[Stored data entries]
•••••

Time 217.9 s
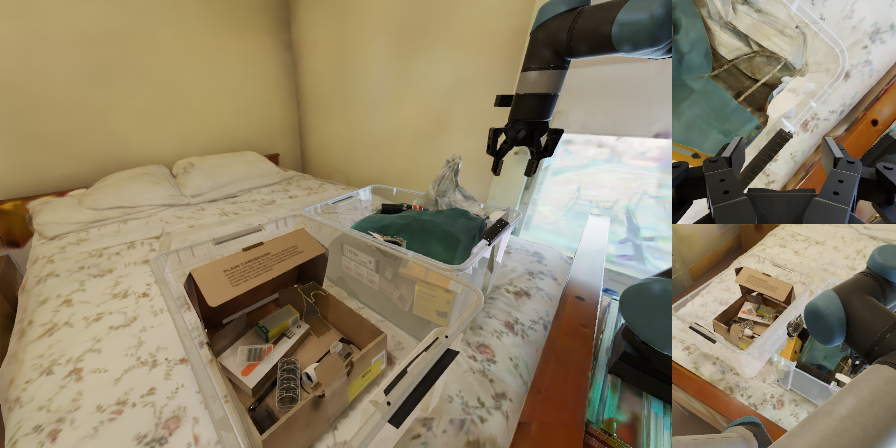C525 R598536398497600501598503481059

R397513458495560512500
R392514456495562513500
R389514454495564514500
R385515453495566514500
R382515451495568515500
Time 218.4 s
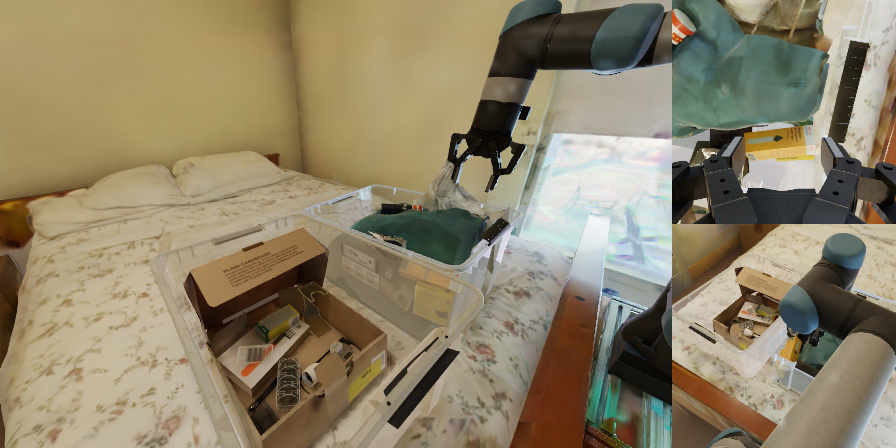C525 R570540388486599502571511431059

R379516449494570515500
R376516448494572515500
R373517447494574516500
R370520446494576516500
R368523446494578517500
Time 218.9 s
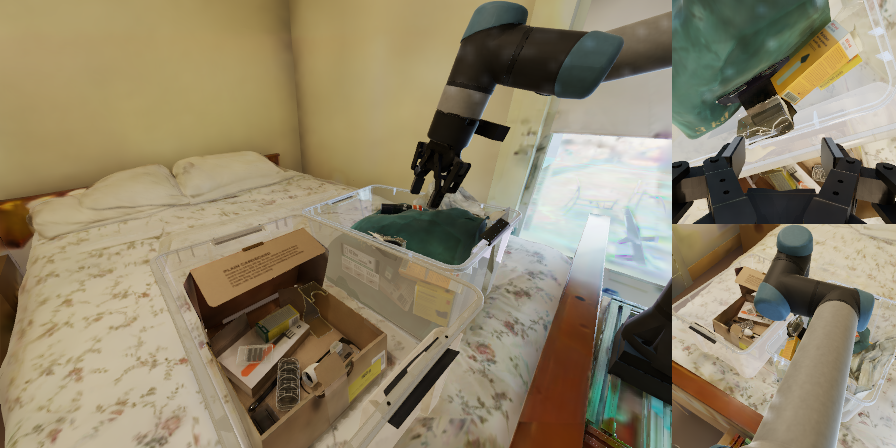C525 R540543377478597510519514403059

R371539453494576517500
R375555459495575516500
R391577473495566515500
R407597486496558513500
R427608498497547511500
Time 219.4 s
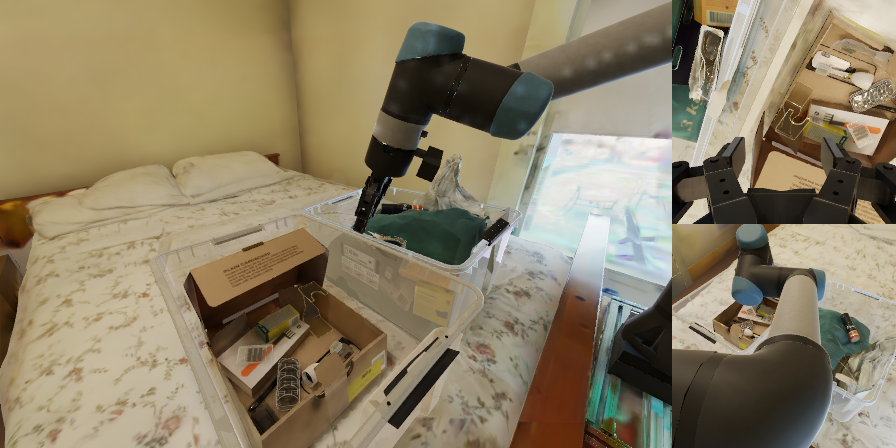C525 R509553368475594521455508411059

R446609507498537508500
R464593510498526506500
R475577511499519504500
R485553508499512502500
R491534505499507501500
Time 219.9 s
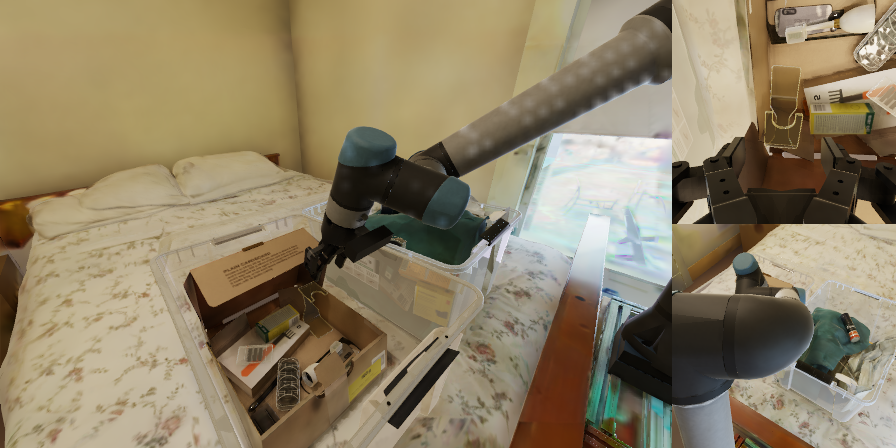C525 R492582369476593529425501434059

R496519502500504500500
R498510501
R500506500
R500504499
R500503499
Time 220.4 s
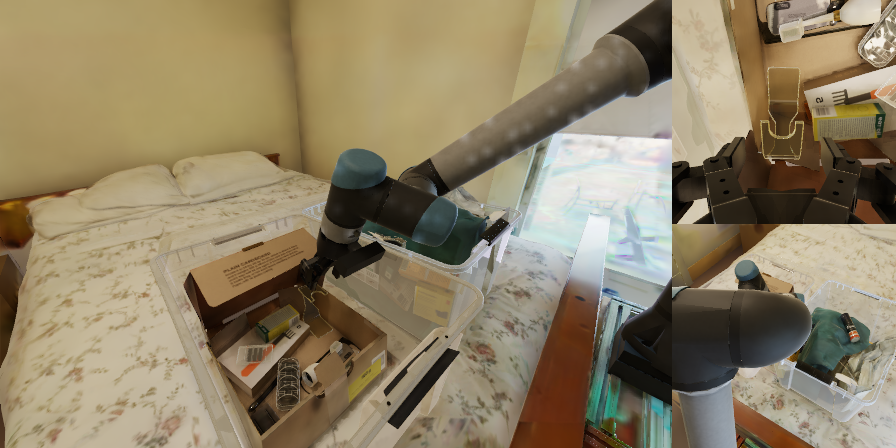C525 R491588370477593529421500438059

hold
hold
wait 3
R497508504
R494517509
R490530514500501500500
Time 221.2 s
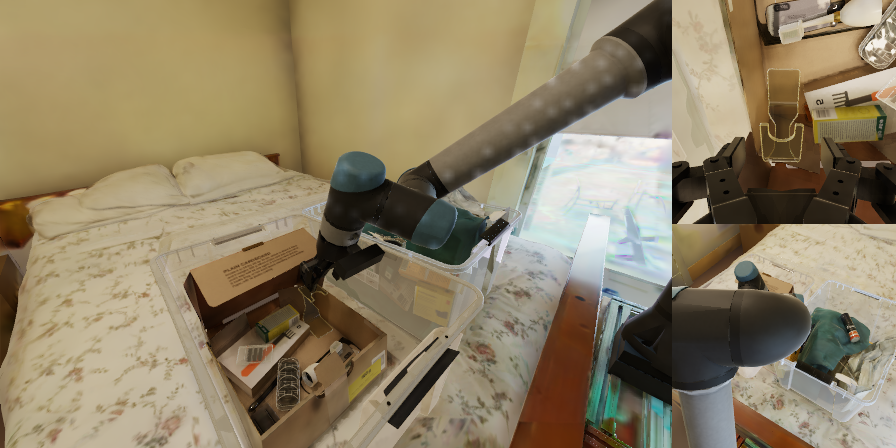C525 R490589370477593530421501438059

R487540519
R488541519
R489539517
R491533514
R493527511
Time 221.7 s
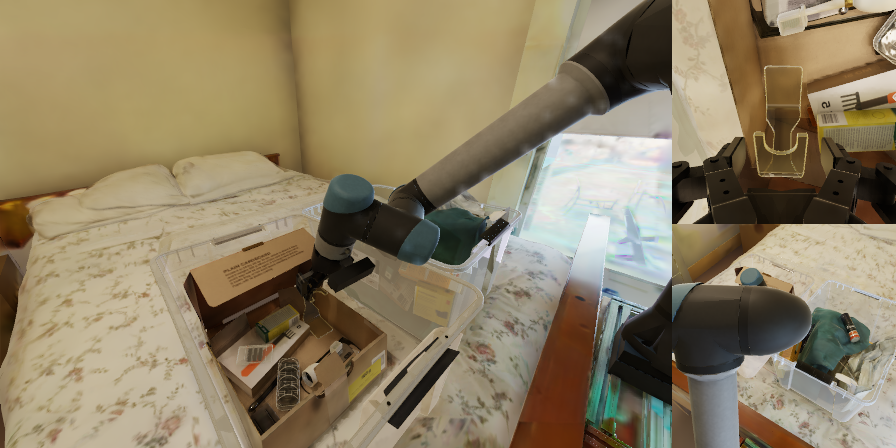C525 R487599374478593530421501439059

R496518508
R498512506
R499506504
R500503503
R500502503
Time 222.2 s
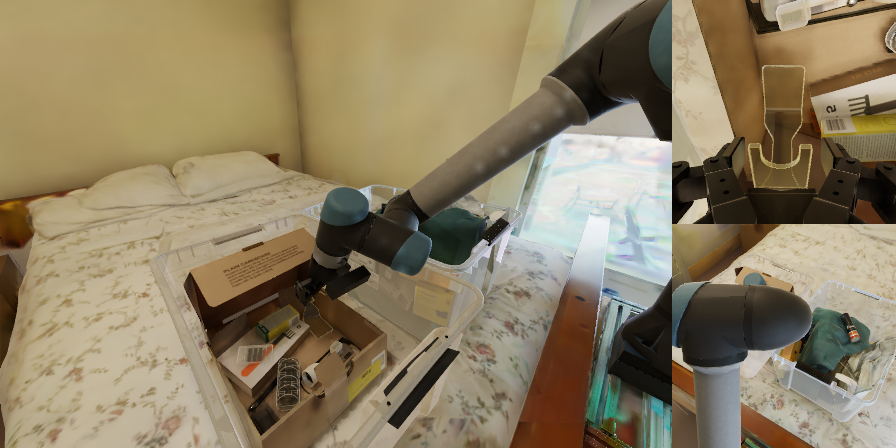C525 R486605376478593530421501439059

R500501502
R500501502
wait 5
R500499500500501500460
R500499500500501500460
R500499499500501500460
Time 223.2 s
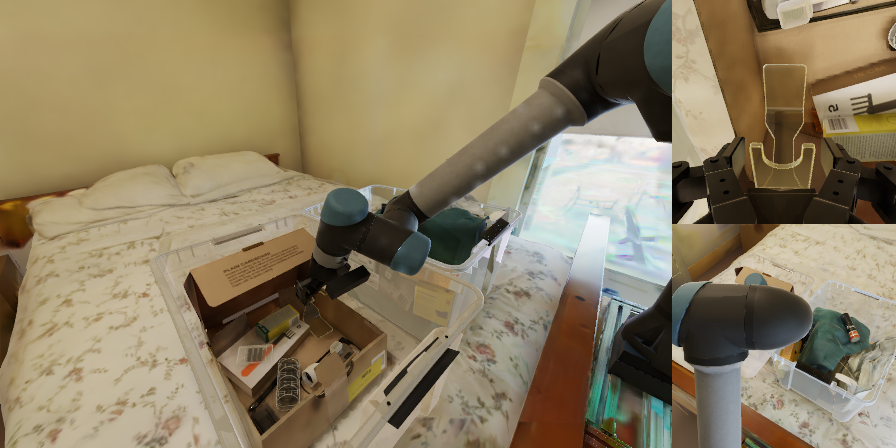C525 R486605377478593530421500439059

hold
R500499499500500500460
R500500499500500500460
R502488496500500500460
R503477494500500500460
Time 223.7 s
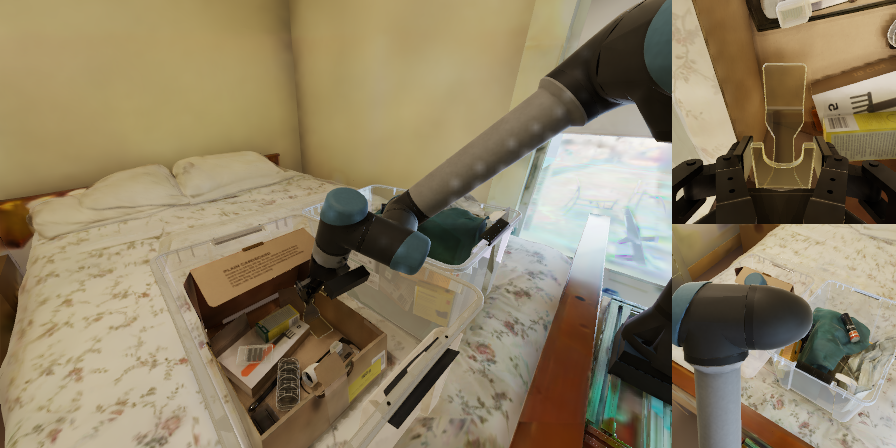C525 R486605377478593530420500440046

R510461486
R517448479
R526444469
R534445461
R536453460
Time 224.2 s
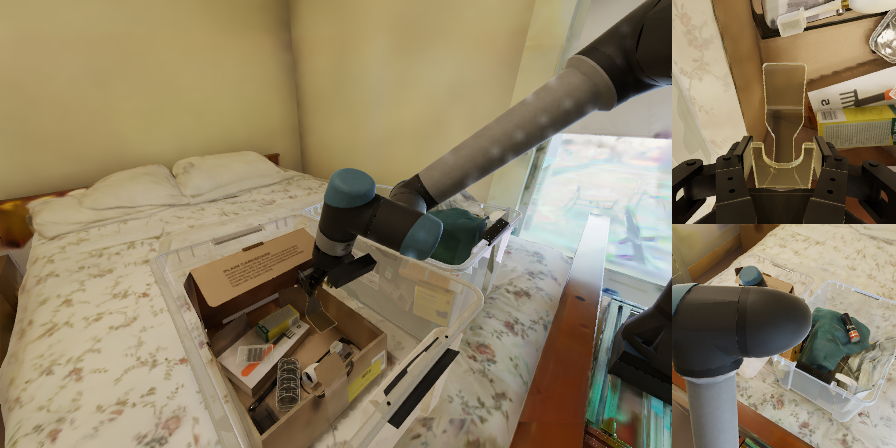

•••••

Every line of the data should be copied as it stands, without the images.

Time 217.9 s
C525 R598536398497600501598503481059

R397513458495560512500
R392514456495562513500
R389514454495564514500
R385515453495566514500
R382515451495568515500
Time 218.4 s
C525 R570540388486599502571511431059

R379516449494570515500
R376516448494572515500
R373517447494574516500
R370520446494576516500
R368523446494578517500
Time 218.9 s
C525 R540543377478597510519514403059

R371539453494576517500
R375555459495575516500
R391577473495566515500
R407597486496558513500
R427608498497547511500
Time 219.4 s
C525 R509553368475594521455508411059

R446609507498537508500
R464593510498526506500
R475577511499519504500
R485553508499512502500
R491534505499507501500
Time 219.9 s
C525 R492582369476593529425501434059

R496519502500504500500
R498510501
R500506500
R500504499
R500503499
Time 220.4 s
C525 R491588370477593529421500438059

hold
hold
wait 3
R497508504
R494517509
R490530514500501500500
Time 221.2 s
C525 R490589370477593530421501438059

R487540519
R488541519
R489539517
R491533514
R493527511
Time 221.7 s
C525 R487599374478593530421501439059

R496518508
R498512506
R499506504
R500503503
R500502503
Time 222.2 s
C525 R486605376478593530421501439059

R500501502
R500501502
wait 5
R500499500500501500460
R500499500500501500460
R500499499500501500460
Time 223.2 s
C525 R486605377478593530421500439059

hold
R500499499500500500460
R500500499500500500460
R502488496500500500460
R503477494500500500460
Time 223.7 s
C525 R486605377478593530420500440046

R510461486
R517448479
R526444469
R534445461
R536453460
Time 224.2 s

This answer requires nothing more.